Beyonceleaves toilet seat up at V Festival prompting rumours she’s secretly a man.

Alan Arkin caught having sex with Sandra Bullock in the back of an ice cream van.

Tom Hanks denies he doesn’t like brown bread. “He’s a fan!” claims his agent.

Mike Myers claims Austin Powers 4 will feature the secret agent battling the Nazis. In the future. On the edge of a Black Hole.

Gary Oldman tells UK TV chat show host David Frost that he was shocked when he was recently told he was married to Uma Thurman. “I can’t remember any of it,” said a puzzled Oldman.

Ethan Hawke confesses he has spent the night with Julie Deply but said he only “Vigorously rubbed the tip of my penis against her right nipple so it doesn’t count.”

Richard Linklater‘s ex girlfriend claims the director has an irrational fear of overcooked sausages.

One Direction‘s tour bus crashes into oncoming traffic after the band refuse to change direction on a motorway. “Did you think it was just a clever name?” said a band spokesman.

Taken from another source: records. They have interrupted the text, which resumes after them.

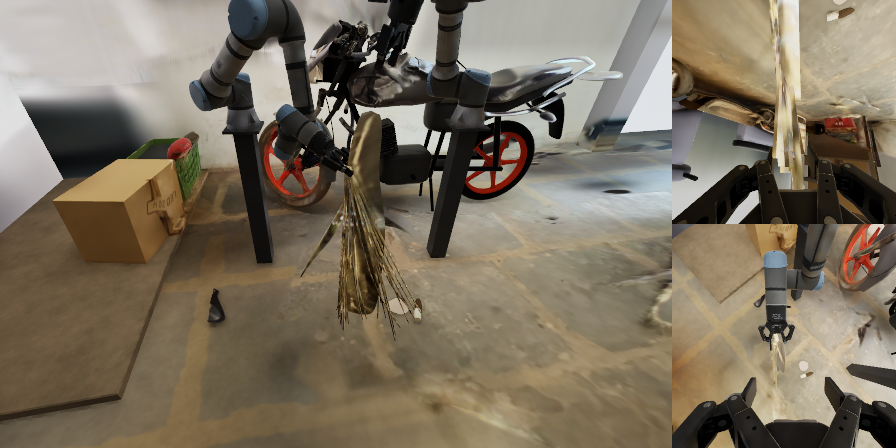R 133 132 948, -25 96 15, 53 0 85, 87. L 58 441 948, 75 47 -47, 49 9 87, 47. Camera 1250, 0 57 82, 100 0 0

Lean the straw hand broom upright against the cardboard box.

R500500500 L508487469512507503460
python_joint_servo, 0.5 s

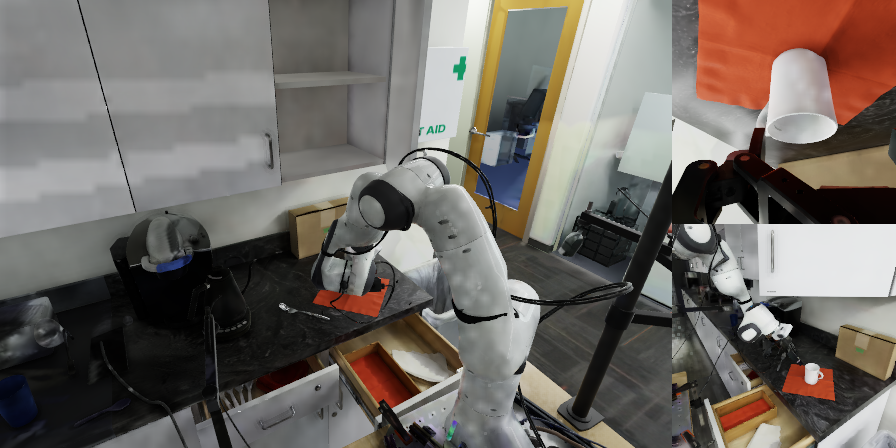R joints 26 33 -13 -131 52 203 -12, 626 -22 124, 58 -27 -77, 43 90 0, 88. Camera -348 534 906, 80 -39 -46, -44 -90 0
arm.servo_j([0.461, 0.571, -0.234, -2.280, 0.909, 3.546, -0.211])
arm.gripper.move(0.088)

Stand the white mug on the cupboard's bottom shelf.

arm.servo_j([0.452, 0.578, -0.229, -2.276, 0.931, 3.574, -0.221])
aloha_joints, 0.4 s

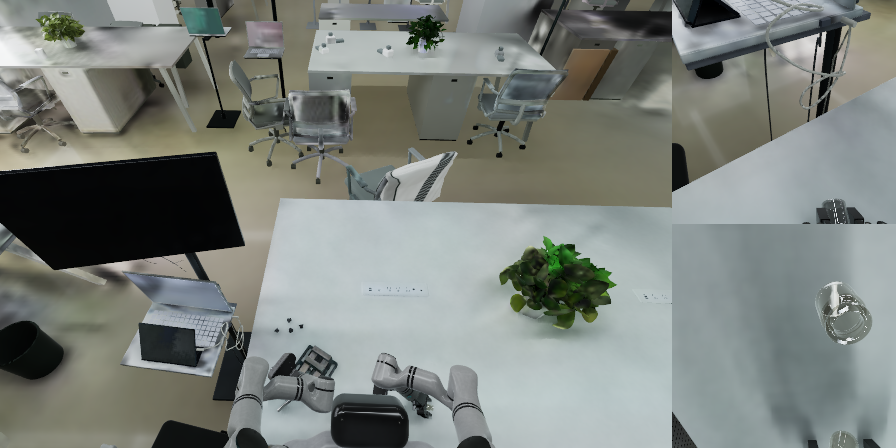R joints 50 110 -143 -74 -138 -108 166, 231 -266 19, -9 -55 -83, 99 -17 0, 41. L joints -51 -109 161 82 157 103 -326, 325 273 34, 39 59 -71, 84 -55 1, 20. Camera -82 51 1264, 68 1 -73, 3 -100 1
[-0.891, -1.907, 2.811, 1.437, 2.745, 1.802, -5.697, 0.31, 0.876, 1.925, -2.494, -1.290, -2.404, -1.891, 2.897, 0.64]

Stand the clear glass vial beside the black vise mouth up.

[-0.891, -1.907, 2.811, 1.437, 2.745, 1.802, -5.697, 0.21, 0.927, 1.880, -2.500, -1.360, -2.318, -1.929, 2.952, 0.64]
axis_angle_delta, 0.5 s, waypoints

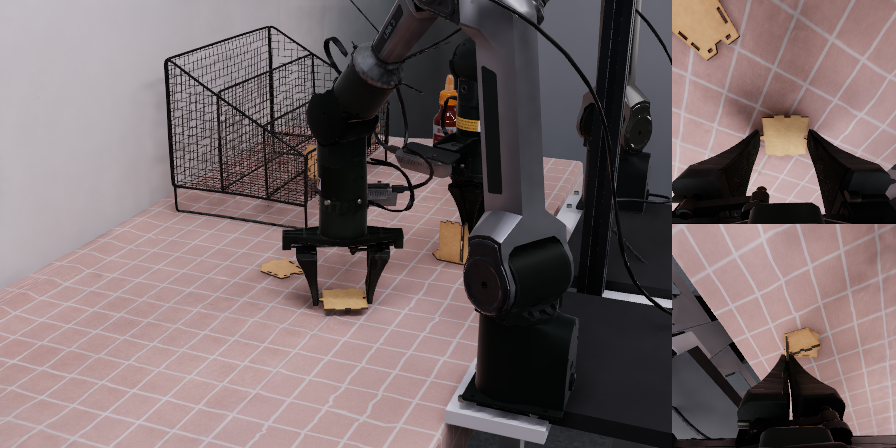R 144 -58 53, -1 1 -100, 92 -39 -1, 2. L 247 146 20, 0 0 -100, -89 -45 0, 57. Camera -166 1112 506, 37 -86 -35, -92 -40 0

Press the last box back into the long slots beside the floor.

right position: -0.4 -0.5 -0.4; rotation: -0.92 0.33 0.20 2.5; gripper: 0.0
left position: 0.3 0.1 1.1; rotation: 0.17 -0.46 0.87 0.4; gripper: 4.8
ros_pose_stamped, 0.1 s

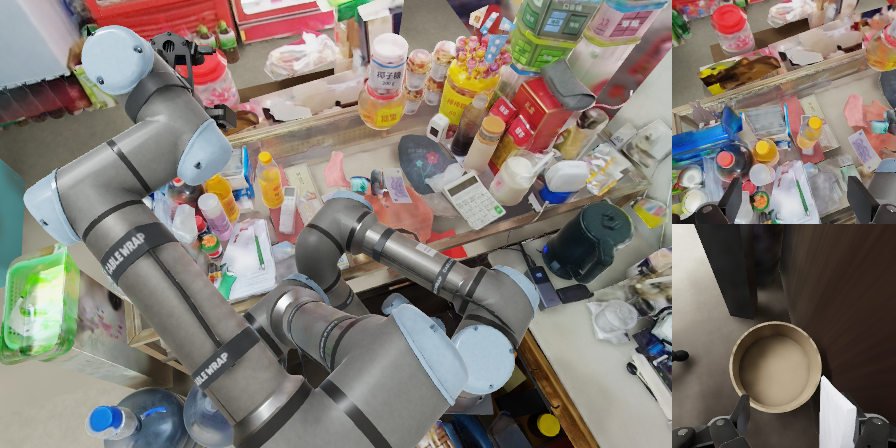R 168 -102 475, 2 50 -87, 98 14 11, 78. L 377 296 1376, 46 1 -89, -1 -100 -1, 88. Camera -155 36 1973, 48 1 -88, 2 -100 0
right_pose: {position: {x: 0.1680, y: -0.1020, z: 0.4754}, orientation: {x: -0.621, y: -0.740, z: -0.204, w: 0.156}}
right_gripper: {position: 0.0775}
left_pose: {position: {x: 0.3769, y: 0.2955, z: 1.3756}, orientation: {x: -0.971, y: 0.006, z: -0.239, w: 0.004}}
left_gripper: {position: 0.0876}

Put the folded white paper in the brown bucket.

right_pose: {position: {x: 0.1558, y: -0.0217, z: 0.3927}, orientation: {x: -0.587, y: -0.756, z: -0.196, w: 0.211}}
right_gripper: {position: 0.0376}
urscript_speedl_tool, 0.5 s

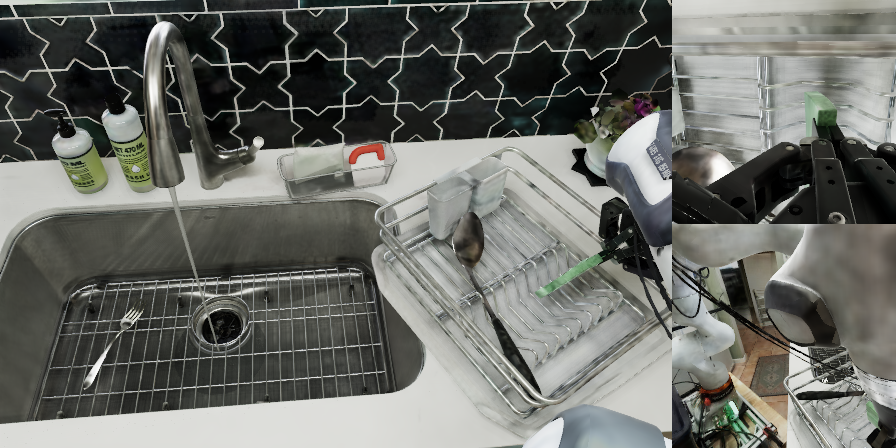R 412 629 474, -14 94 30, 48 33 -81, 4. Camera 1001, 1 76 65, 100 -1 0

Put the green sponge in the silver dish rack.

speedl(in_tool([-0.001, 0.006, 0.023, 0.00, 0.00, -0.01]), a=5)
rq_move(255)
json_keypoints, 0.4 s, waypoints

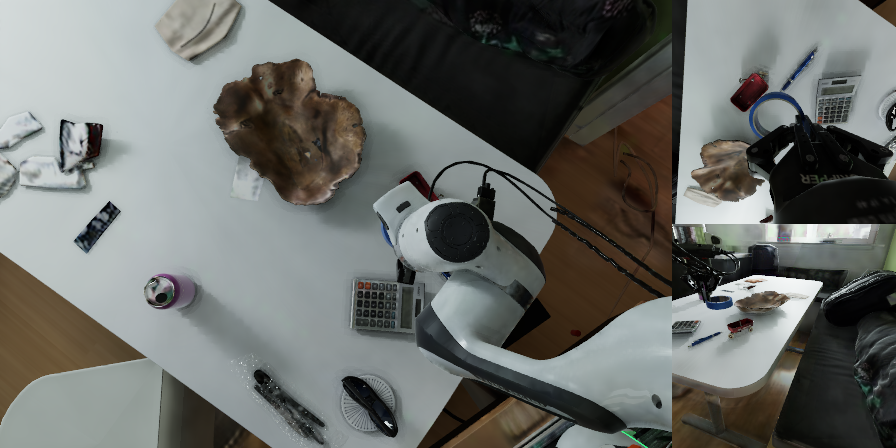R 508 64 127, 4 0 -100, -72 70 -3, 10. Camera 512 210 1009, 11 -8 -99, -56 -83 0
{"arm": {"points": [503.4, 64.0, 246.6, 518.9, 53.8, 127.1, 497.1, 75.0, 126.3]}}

Brad Pitt proposes to a Giant Praying Mantis. “I thought it was Angie, I didn’t have my glasses on,” said an embarrassed Pitt.

Sharon Stone reveals the secret to a healthy middle aged sex life. “Fisherman’s Friends,” said Stone.

Jennifer Aniston‘s partner Justin Theroux admits they have yet to consummate their relationship; “I’ve only vigorously rubbed the tip of my penis against Courtney Cox’s left nipple so it doesn’t count.”

Keanu Reeves likes Toast. “Toast is nice,” said Keanu.

Steven Seagal admits he was addicted to several substances throughout the 90s. “Tippex, Marker Pens, Creosote. You name it, I was sniffing it.”

Bridget Fonda found alive and well in a cornfield in Iowa. “If you build it they will come,” said a delirious Fonda.

Johnny Depp admits he’s only doing Pirates of The Caribbean 5 for the money. “I’m building a 100ft tall Golden Pyramid on my private island,” said Depp. “And these scarves I wear are not as cheap as they look.”